Salameh Shatha, Guerrelli Devon, Miller Jacob A, Desai Manan, Moise Nicolae, Yerebakan Can, Bruce Alisa, Sinha Pranava, d'Udekem Yves, Weinberg Seth H, Posnack Nikki Gillum
bioRxiv. 2024 Apr 23:2024.04.19.589826. doi: 10.1101/2024.04.19.589826.
Nearly 1% or 1.3 million babies are born with congenital heart disease (CHD) globally each year - many of whom will require palliative or corrective heart surgery within the first few years of life. A detailed understanding of cardiac maturation can help to expand our knowledge on cardiac diseases that develop during gestation, identify age-appropriate cardiovascular drug therapies, and inform clinical care decisions related to surgical repair, myocardial preservation, or postoperative management. Yet, to date, our knowledge of the temporal changes that cardiomyocytes undergo during postnatal development is largely limited to animal models.

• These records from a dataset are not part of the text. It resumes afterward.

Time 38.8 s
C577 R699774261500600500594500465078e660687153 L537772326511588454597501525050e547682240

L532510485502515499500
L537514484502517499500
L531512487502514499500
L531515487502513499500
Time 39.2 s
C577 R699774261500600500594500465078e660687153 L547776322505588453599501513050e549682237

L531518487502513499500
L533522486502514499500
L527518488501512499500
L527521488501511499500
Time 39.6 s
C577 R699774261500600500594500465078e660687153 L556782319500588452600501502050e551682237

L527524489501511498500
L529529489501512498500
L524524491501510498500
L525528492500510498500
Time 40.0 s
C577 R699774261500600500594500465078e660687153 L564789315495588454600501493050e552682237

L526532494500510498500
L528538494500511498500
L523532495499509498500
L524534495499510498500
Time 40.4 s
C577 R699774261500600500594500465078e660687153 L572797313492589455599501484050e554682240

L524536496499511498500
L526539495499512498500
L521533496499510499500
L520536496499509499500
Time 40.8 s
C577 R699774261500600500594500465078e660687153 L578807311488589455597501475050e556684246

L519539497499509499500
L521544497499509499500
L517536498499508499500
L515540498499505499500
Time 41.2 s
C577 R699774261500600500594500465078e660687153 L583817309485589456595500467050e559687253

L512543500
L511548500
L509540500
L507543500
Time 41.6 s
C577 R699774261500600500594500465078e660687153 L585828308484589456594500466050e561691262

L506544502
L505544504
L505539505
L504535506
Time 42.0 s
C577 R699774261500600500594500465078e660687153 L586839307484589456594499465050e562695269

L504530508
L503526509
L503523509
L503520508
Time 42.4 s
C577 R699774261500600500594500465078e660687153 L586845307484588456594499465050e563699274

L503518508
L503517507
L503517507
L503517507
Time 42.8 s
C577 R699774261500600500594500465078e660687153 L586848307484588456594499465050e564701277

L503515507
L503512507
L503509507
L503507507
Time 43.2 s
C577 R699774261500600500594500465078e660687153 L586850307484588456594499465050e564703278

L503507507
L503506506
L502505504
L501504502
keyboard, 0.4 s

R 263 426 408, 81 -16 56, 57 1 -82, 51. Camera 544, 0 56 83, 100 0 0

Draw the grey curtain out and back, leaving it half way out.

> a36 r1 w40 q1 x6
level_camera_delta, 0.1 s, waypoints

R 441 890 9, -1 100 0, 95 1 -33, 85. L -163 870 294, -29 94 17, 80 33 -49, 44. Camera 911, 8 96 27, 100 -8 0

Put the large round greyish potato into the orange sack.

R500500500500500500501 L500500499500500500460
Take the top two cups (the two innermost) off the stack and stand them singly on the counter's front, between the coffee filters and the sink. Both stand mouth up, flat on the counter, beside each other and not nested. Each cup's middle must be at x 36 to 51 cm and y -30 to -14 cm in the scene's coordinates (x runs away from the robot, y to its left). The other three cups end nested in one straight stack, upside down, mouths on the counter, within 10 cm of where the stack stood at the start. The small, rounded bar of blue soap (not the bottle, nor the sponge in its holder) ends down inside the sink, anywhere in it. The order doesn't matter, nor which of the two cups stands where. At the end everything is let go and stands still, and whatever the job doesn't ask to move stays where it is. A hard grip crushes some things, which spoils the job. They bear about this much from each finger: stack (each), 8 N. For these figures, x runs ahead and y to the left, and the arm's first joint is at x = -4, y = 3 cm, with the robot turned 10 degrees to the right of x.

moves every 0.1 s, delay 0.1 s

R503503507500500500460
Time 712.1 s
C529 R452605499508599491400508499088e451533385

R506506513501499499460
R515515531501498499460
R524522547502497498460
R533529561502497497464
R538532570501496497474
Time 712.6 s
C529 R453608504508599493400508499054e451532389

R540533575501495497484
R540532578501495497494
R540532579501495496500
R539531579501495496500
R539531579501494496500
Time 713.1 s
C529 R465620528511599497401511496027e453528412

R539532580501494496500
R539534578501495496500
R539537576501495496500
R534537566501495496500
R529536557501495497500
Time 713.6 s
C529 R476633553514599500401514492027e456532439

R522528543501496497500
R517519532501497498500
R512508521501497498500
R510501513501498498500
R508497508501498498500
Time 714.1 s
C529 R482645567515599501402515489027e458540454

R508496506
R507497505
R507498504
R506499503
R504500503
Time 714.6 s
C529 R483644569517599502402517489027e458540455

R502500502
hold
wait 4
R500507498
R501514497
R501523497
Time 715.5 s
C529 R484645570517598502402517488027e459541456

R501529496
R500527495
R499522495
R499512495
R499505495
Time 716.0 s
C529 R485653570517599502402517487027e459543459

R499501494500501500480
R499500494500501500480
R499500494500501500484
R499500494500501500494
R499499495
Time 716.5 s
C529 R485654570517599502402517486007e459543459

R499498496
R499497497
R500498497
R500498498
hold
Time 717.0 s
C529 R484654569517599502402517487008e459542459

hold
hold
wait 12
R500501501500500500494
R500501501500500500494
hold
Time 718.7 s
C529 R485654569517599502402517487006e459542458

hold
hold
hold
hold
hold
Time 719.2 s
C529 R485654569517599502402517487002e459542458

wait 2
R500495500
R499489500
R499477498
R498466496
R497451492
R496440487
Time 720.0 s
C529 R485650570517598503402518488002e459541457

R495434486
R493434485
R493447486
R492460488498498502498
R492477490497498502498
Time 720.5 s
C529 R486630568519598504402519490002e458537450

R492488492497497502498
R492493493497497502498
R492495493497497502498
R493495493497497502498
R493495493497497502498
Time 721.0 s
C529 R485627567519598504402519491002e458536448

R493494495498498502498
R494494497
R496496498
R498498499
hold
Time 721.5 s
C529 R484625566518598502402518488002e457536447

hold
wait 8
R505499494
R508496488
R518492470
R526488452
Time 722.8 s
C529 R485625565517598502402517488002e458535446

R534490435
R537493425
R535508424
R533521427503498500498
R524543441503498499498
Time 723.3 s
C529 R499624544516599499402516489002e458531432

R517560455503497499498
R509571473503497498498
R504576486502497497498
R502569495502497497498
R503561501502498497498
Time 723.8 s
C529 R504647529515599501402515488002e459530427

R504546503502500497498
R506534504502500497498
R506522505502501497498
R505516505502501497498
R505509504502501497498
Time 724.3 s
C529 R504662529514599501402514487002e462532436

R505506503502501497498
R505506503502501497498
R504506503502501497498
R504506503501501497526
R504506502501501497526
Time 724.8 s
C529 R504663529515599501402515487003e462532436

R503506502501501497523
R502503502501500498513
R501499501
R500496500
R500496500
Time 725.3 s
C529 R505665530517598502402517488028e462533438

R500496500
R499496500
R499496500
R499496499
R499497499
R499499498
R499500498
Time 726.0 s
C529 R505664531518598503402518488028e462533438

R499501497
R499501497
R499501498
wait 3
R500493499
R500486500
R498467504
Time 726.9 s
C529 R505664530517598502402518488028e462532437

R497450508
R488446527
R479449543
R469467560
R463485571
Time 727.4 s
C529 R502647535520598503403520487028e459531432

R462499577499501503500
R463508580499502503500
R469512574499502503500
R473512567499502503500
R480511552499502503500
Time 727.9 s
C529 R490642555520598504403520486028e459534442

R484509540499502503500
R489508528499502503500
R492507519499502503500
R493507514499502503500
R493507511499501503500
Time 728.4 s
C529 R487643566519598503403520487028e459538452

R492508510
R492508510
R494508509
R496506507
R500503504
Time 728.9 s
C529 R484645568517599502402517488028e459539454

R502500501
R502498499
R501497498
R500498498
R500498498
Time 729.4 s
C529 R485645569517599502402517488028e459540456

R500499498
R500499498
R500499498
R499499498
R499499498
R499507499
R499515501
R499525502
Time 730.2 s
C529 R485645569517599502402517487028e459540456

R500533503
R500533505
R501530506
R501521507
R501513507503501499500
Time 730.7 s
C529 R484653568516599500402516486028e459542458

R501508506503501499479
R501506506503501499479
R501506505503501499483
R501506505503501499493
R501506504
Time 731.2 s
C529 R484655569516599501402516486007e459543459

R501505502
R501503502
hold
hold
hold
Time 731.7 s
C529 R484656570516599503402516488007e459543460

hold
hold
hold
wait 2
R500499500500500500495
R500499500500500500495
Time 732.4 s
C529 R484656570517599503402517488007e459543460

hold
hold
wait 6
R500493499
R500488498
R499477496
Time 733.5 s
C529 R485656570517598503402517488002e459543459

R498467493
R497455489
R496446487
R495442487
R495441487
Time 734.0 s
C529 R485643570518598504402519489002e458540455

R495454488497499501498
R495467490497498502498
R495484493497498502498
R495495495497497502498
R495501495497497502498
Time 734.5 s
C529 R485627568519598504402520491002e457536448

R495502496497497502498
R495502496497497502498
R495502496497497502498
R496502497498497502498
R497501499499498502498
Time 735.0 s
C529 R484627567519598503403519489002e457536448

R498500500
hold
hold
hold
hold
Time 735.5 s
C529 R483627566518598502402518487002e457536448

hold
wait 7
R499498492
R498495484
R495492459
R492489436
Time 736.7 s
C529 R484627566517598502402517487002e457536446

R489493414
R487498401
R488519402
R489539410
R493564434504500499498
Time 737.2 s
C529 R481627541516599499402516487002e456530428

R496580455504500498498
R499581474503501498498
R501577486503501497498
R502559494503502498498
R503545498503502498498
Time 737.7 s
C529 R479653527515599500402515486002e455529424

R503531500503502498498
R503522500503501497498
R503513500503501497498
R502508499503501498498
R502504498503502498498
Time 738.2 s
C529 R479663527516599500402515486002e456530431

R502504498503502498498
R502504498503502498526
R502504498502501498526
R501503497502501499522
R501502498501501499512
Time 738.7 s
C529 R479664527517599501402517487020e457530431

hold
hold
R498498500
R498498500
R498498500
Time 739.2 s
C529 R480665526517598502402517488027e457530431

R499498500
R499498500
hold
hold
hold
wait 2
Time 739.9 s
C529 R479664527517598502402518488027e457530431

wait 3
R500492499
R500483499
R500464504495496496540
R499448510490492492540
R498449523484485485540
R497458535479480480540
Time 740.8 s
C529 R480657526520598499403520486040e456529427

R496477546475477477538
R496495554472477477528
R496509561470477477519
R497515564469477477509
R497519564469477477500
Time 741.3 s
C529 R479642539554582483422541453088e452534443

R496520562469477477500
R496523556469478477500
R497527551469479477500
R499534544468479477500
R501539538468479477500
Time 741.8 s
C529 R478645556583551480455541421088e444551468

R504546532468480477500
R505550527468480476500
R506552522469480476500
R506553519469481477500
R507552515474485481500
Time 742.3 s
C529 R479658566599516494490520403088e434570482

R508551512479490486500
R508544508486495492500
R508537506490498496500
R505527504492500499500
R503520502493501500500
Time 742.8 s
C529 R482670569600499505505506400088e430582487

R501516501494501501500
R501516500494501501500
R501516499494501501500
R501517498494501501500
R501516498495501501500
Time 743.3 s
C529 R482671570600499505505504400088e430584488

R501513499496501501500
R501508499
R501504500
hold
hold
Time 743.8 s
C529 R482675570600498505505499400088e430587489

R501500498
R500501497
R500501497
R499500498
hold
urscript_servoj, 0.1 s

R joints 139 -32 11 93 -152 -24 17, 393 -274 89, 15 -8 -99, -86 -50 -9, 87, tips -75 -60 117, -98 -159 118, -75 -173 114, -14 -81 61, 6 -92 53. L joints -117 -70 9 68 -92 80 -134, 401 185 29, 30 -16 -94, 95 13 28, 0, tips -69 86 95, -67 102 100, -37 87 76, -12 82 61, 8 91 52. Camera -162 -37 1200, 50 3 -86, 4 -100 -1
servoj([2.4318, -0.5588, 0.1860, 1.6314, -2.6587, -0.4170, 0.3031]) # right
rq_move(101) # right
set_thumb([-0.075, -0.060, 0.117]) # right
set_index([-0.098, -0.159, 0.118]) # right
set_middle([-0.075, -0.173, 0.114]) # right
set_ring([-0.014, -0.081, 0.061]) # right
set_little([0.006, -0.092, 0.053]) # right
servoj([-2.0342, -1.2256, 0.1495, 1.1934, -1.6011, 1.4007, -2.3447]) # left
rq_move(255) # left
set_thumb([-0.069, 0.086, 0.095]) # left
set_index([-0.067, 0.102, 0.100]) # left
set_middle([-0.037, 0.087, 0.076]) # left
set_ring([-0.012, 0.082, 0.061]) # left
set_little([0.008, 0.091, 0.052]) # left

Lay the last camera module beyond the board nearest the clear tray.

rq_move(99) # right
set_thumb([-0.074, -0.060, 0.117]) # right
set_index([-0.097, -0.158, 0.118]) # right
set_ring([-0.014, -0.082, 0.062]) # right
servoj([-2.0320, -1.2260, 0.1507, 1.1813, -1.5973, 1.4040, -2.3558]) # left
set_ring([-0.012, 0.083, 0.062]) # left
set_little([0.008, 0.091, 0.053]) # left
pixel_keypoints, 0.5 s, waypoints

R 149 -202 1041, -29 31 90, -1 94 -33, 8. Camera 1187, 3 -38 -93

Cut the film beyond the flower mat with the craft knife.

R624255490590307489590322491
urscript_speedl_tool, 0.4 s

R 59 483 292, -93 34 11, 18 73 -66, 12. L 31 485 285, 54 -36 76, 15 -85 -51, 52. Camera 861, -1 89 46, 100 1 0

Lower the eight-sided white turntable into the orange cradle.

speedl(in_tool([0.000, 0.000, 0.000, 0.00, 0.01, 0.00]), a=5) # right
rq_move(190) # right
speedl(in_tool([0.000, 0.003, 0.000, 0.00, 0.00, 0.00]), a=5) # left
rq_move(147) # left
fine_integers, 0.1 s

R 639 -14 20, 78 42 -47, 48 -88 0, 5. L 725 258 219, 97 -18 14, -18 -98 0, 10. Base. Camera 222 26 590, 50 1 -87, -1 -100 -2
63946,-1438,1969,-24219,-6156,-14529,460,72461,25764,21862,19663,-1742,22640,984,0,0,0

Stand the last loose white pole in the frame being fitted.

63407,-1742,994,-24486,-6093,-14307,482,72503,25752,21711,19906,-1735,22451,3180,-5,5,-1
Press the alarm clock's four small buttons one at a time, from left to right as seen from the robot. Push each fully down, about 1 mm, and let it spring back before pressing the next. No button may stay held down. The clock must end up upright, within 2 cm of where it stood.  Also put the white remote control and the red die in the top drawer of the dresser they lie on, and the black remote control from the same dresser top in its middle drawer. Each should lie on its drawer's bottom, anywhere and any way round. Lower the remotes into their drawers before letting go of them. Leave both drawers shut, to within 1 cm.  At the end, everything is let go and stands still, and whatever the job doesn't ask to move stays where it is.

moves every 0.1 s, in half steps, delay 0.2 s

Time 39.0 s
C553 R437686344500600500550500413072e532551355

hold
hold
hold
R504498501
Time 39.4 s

Right atrial tissue samples were collected from n=117 neonatal, infant, and pediatric patients undergoing correct surgery due to (acyanotic) CHD. Patients were stratified into five age groups: neonate (0-30 days), infant (31-364 days), toddler to preschool (1-5 years), school age (6-11 years), and adolescent to young adults (12-32 years). We measured age-dependent adaptations in cardiac gene expression, and used computational modeling to simulate action potential and calcium transients.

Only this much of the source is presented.